When Quinn was born in January, she seemed like a perfectly healthy baby.
But when she was a few weeks old, she caught a cold and didn't recover.
Parents Robert Shirley and Dawn Roberts took Quinn to the hospital in their hometown of Victoria, B.C. There, the baby was subject to a slew of tests.
"Our doctor at the time had this funny feeling, thinking something wasn't right with her," Robert said.
Quinn and her mom, Dawn Roberts. (Photo: Robert Shirley)
Blood tests helped doctors figure out that Quinn had a rare genetic disorder called adenosine deaminase–deficient severe combined immunodeficiency, known as ADA-SCID, or SCID.
Because of the condition, Quinn's immune system doesn't work as it should. Any infection — be it a serious virus or a bout with the common cold — could kill her.
Quinn. (Photo: Robert Shirley)
"She produces all the white blood cells she needs to fight infection, but when her body reproduces those cells, the old cells that her body leaves behind aren't being filtered out," Robert explained in an interview with The Huffington Post B.C. "So when those old cells break down, they produce a toxin that's killing some of her new white blood cells that she needs.
"As soon as you get exposed to germs, [patients] don't have the immune system to fight it off. Her body doesn't react to seeing a cold — it'll just let the virus do its thing. She won't get fevers or anything like that," he added.
"Babies that have SCID, a lot of them don't make it to the hospital because parents just don't know they're sick," Dawn added. "So it was actually a blessing that she happened to catch that bug."
No SCID case is better known than David Vetter's.
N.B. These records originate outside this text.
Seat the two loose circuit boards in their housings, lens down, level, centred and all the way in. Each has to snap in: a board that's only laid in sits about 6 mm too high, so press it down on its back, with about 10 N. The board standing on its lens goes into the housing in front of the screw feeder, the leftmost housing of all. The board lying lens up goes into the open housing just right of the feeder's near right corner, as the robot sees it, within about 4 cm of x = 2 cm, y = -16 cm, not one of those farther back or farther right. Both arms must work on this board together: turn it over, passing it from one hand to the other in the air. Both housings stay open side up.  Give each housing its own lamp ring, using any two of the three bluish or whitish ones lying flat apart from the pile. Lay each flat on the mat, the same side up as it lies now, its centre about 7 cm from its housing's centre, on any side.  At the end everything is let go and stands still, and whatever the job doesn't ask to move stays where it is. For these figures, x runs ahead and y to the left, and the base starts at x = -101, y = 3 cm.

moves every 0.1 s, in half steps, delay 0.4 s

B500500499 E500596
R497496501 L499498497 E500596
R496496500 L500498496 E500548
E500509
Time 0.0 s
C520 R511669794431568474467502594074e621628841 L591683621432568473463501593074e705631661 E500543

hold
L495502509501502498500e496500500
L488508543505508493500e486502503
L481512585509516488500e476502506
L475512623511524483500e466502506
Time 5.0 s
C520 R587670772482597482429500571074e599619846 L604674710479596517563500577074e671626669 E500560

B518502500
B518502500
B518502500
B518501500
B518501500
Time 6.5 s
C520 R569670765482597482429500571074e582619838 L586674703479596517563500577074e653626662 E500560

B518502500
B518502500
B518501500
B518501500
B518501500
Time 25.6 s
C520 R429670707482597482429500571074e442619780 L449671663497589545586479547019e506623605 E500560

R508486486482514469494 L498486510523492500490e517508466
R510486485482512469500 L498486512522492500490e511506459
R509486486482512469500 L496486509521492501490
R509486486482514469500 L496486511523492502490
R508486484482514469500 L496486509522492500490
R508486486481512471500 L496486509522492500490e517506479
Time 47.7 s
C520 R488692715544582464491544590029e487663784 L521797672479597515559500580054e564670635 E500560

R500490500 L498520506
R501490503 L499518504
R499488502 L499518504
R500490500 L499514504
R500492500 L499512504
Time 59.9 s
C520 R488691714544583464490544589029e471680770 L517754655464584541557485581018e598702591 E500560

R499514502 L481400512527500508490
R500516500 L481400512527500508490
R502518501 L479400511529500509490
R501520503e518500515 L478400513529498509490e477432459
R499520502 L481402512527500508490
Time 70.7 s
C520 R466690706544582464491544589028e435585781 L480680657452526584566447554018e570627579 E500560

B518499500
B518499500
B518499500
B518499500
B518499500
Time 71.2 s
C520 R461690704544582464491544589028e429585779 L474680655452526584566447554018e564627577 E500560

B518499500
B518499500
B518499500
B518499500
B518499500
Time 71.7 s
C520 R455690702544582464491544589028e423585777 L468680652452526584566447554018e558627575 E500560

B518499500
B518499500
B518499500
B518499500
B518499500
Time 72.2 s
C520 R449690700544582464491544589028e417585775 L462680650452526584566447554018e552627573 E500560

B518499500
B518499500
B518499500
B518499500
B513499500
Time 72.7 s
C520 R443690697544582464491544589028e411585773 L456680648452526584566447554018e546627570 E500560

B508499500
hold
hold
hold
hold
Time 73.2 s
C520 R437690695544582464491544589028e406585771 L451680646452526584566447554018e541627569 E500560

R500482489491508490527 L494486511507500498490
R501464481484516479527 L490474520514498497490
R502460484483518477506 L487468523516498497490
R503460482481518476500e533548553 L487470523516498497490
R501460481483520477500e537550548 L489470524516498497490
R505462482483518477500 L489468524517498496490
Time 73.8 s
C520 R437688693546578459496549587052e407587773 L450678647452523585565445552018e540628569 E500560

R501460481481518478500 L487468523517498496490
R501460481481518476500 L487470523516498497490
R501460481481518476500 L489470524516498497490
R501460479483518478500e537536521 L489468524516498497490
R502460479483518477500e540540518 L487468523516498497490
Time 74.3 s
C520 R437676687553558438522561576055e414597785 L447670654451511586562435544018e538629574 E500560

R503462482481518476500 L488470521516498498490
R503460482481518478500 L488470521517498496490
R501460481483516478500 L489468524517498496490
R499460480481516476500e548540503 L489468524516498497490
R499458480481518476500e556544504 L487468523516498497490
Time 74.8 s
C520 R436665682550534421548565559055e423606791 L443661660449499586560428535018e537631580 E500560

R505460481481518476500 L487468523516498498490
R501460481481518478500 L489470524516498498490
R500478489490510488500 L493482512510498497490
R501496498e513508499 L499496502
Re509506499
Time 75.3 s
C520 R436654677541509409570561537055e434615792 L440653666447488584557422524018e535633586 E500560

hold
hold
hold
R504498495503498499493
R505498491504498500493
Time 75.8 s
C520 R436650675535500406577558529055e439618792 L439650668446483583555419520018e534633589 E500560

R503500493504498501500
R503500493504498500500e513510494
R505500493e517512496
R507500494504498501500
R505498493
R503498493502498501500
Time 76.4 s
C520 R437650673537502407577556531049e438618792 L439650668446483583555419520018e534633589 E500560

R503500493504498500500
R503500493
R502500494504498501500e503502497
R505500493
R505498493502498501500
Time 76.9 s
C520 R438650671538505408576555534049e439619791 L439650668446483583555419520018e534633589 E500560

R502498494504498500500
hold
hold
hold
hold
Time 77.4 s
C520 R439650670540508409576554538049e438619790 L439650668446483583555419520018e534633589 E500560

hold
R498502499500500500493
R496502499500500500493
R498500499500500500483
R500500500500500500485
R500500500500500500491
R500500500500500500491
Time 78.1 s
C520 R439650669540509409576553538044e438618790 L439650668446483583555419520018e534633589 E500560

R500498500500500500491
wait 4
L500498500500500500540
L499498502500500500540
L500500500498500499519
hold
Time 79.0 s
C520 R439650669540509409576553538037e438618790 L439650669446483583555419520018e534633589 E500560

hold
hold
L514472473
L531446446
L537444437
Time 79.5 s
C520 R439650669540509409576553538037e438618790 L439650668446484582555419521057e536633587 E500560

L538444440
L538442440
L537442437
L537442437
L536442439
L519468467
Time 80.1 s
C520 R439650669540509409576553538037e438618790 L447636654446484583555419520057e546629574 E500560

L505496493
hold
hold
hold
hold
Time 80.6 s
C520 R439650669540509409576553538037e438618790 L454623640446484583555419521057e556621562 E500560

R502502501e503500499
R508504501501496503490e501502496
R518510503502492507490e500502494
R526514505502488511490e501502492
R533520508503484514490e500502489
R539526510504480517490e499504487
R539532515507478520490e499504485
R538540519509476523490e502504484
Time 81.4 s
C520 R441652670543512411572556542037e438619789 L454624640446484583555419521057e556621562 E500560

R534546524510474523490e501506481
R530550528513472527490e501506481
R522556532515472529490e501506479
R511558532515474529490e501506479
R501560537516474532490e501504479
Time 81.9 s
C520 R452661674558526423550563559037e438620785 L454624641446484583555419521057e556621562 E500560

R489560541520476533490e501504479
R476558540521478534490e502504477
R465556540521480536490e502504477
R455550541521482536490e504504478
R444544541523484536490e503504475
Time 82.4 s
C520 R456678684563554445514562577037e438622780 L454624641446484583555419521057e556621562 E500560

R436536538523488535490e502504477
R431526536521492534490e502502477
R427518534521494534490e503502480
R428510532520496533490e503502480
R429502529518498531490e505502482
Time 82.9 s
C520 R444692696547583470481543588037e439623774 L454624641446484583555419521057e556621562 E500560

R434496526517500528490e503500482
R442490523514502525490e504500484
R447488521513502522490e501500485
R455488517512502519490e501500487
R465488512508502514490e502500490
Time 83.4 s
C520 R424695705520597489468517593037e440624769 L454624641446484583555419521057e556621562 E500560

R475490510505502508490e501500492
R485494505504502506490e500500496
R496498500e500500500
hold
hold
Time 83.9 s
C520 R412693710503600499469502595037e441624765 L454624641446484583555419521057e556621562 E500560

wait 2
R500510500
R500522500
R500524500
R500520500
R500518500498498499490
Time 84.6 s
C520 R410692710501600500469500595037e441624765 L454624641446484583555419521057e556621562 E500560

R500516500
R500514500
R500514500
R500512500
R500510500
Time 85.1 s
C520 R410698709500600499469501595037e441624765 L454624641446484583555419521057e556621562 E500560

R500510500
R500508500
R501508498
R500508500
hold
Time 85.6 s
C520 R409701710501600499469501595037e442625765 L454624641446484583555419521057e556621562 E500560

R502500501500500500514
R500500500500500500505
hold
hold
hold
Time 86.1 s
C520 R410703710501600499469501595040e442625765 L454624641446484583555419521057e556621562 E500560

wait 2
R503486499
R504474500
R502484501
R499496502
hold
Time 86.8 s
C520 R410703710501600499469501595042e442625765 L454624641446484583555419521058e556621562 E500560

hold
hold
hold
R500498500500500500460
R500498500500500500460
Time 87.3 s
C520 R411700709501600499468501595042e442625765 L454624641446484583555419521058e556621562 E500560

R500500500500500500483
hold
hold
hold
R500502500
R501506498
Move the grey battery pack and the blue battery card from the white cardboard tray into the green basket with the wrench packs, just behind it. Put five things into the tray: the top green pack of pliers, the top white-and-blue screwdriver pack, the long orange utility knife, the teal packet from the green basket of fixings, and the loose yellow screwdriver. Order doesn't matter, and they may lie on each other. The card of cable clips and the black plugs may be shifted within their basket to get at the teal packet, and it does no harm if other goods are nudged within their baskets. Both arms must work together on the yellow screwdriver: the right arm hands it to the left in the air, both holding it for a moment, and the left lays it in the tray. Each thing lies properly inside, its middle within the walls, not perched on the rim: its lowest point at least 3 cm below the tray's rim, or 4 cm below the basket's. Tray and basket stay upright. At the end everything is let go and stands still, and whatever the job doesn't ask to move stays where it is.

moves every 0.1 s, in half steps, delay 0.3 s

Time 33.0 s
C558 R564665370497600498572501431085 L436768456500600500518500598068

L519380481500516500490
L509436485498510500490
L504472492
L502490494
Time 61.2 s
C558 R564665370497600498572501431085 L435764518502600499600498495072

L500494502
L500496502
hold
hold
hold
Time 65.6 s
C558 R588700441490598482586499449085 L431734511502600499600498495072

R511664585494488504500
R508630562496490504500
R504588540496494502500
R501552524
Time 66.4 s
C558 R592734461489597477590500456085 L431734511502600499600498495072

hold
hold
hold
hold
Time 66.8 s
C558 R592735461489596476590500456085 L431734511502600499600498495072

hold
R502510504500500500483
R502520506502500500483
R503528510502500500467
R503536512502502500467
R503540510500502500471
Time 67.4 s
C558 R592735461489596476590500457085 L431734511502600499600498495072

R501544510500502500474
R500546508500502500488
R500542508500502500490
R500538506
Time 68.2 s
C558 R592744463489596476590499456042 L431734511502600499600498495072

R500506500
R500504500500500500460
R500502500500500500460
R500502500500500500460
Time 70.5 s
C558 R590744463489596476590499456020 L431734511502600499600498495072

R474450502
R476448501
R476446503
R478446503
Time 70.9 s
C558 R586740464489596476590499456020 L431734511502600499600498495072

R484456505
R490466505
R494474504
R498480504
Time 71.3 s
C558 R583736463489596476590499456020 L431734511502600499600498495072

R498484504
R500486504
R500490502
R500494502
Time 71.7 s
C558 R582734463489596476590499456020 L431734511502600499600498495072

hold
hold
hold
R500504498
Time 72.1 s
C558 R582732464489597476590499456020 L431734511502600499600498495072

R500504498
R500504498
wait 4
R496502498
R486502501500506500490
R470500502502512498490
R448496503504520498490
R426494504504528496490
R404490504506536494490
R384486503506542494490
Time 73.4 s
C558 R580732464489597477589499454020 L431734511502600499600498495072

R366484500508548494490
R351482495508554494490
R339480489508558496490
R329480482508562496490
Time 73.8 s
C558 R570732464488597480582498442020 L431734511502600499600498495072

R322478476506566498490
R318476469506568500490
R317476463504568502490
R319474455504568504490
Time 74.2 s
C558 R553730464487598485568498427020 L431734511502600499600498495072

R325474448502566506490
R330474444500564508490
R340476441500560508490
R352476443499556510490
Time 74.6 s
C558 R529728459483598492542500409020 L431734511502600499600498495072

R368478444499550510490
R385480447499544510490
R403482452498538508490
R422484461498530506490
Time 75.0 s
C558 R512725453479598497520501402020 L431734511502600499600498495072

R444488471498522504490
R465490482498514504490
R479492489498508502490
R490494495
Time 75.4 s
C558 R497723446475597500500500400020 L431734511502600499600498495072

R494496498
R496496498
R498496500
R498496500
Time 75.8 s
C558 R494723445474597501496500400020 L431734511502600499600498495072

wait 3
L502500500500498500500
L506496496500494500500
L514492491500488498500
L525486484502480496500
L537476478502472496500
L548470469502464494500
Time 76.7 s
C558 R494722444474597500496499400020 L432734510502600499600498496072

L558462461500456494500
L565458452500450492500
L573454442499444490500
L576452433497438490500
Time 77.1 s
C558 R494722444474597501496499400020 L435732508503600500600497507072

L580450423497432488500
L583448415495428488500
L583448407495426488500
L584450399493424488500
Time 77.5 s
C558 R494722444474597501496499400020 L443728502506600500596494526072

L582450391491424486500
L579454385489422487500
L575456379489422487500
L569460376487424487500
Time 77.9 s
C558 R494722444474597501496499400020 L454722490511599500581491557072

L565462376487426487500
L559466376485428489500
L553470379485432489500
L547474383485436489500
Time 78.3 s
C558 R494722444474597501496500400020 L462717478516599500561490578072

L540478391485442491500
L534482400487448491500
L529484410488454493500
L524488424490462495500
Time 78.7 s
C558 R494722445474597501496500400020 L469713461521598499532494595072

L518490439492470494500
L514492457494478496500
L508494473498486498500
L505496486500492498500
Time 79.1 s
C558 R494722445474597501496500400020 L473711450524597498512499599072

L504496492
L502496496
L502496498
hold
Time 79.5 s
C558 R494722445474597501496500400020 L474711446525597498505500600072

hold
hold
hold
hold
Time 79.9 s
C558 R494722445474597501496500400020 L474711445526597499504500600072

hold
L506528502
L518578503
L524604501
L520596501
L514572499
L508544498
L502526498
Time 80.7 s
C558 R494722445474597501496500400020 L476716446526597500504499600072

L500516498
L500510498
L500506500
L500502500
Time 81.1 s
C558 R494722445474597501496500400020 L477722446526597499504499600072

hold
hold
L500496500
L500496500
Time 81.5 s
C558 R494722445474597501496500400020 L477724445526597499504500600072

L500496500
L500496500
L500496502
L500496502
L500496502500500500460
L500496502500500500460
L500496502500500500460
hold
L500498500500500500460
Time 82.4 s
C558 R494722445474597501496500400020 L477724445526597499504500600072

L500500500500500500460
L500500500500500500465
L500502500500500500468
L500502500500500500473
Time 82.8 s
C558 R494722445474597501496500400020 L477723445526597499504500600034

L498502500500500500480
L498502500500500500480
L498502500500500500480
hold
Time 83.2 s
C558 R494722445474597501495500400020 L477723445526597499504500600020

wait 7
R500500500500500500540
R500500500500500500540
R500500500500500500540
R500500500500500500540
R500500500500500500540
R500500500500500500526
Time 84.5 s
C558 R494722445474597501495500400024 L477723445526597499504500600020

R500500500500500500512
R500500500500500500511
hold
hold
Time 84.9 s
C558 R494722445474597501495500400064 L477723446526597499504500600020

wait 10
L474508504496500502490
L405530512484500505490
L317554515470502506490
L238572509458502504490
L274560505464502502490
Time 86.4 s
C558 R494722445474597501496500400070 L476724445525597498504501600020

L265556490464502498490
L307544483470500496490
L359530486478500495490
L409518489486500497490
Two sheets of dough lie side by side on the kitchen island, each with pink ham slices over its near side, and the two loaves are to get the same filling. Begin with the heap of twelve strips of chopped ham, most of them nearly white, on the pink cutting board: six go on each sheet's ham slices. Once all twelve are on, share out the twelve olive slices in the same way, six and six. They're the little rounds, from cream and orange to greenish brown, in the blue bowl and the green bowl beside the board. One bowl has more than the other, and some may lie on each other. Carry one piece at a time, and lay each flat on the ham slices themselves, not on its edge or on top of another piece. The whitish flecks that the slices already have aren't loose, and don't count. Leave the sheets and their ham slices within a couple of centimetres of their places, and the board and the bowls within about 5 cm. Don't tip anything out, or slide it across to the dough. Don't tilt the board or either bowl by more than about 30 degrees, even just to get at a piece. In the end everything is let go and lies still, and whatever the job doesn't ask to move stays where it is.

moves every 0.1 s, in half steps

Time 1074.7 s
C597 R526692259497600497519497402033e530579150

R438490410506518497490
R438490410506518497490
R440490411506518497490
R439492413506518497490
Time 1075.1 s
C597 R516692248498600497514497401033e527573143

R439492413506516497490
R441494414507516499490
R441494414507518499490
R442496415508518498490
Born in Houston in 1971, Vetter spent his entire life — save two weeks — inside what was essentially a big, plastic balloon.
It was a sterile space that acted as a barrier between life and death.
He became known as "the boy in the bubble," living inside the plastic walls until he died at the age of 12.
Vetter was a phenomenon, because back then, babies with SCID just didn't live as long as he had.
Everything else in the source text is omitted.